LOOKING EAST

Lesbian Couple Marry In Taiwan’s First Same-Sex Buddhist Wedding

On Saturday, Taiwanese couple You Ya-ting and Fish Huang exchanged prayer beads and said “I do” at a Buddhist temple in the northern city of  Taoyuan, marking what is believed to be the first gay Buddhist wedding in the country.

The China Post reports nearly 300 people attended the ceremony, chanting sutras to seek blessings for the women.

“We are witnessing history. The two women are willing to stand out and fight for their fate… to overcome social discrimination,” said Shih Chao-hui, a Buddhist master and civil-rights advocate who officiated over the ceremony. “Some people might find it astounding (a woman performing the ceremony) but Buddhism does not engage in ideological struggles, and I am used to strange looks from my own experience in the social movement.”
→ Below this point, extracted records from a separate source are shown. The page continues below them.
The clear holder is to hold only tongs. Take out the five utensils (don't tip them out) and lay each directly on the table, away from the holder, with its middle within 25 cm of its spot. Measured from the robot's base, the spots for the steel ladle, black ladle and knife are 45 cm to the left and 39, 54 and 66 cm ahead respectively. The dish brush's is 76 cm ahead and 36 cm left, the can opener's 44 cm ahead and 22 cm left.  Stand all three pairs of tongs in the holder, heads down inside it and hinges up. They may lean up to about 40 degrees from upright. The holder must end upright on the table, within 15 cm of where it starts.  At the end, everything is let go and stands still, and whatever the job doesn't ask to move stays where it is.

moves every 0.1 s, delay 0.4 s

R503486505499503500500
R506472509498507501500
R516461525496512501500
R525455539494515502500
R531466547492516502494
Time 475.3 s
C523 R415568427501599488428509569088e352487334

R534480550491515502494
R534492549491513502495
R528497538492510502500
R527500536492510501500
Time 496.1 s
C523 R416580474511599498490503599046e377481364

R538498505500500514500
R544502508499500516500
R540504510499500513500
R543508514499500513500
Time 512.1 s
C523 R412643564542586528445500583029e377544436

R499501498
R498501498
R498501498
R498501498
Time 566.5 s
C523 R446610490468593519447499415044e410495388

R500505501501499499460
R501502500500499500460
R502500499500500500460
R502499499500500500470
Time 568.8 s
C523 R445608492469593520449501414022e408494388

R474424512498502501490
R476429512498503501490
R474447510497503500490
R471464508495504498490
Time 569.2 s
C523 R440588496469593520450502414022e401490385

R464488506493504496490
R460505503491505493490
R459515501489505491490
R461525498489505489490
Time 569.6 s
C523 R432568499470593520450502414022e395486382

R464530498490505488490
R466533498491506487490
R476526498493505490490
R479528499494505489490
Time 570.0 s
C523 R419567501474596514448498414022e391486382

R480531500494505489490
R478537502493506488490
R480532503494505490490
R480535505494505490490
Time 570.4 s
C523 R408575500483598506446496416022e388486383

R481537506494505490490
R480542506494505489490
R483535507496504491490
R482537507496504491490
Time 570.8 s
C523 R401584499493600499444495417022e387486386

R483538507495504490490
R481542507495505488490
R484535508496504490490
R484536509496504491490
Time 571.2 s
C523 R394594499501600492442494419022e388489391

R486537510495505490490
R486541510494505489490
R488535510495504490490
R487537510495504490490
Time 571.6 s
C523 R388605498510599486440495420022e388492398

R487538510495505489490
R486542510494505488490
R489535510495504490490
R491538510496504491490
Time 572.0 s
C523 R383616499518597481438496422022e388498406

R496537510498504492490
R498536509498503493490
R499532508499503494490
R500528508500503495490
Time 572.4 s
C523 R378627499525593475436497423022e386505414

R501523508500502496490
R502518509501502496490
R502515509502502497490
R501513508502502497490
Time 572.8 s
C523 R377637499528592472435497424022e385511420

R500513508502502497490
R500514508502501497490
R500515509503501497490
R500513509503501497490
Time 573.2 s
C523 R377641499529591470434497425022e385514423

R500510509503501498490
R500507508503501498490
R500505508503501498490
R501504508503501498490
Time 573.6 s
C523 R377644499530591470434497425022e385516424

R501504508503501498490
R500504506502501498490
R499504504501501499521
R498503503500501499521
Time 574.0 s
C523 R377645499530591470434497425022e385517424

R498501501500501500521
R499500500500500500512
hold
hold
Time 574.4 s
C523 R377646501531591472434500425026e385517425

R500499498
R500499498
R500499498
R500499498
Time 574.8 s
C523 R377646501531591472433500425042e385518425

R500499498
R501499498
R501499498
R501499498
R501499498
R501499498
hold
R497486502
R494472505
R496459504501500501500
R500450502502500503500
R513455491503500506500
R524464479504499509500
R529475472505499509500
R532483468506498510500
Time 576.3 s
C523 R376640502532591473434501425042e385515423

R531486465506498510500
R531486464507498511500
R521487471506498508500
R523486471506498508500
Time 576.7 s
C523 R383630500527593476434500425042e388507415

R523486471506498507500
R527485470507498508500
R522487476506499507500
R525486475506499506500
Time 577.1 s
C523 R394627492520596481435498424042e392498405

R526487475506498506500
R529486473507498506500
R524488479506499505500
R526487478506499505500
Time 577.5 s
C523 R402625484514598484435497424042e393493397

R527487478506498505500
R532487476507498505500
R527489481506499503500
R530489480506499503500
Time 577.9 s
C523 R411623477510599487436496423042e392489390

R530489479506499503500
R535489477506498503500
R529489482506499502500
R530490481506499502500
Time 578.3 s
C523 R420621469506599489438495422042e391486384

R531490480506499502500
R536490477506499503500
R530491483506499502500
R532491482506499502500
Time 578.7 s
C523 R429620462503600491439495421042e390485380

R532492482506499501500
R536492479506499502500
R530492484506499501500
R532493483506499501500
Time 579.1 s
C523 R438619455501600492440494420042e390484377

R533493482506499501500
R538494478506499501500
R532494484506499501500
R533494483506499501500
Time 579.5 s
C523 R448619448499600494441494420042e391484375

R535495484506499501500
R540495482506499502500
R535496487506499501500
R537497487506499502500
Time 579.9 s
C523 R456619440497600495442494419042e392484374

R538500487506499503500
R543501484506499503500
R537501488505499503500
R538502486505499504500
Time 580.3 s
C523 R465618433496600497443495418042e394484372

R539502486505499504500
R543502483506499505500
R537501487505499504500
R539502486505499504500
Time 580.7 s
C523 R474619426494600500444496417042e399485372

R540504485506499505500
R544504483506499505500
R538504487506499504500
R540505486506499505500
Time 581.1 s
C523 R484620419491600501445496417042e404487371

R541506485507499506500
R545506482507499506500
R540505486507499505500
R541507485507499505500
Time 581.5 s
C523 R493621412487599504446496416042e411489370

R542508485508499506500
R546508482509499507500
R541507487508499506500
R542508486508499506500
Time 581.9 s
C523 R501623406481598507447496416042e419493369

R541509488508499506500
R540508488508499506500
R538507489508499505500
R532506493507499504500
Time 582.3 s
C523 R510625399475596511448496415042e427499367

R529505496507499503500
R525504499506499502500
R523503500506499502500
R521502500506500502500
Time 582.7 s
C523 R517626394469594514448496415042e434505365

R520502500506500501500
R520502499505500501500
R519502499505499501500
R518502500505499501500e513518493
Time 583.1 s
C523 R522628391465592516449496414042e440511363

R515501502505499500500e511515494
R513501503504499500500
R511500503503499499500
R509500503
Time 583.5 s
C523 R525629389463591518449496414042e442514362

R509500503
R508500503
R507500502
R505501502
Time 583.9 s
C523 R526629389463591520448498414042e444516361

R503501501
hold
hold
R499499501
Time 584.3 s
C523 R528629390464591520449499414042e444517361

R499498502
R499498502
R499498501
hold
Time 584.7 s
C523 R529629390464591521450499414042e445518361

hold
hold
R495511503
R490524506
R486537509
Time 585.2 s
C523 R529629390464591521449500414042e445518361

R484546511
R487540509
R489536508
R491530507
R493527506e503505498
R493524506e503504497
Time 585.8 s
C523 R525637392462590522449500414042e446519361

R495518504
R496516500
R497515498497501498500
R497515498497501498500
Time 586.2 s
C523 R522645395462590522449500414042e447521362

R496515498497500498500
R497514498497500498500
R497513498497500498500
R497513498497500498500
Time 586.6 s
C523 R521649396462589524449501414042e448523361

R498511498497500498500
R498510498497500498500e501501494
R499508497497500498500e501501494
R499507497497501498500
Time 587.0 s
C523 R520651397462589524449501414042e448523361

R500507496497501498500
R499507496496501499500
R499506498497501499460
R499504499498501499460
While the event garnered media attention, same-sex marriage is still not legal in Taiwan—a 2003 bill endorsing marriage equality was tabled by President Ma Ying-jeou, who said more public consensus was needed before it could be passed.

Gay rights groups have been mobilizing to make Taiwan, one of Asian’s more progressive countries, the first in Asia to recognize gay marriage. (Last year, 80 lesbian couples married in a mass same-sex wedding.) A recent proposal by the Judicial Ministry in Vietnam, however, might see the Communist nation reach that landmark first.